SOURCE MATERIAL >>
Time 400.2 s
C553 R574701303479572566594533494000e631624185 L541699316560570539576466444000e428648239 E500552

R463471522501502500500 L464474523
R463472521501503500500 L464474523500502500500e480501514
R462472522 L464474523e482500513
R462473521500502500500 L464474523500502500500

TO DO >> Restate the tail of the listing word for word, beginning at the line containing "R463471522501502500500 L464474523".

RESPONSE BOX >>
R463471522501502500500 L464474523
R463472521501503500500 L464474523500502500500e480501514
R462472522 L464474523e482500513
R462473521500502500500 L464474523500502500500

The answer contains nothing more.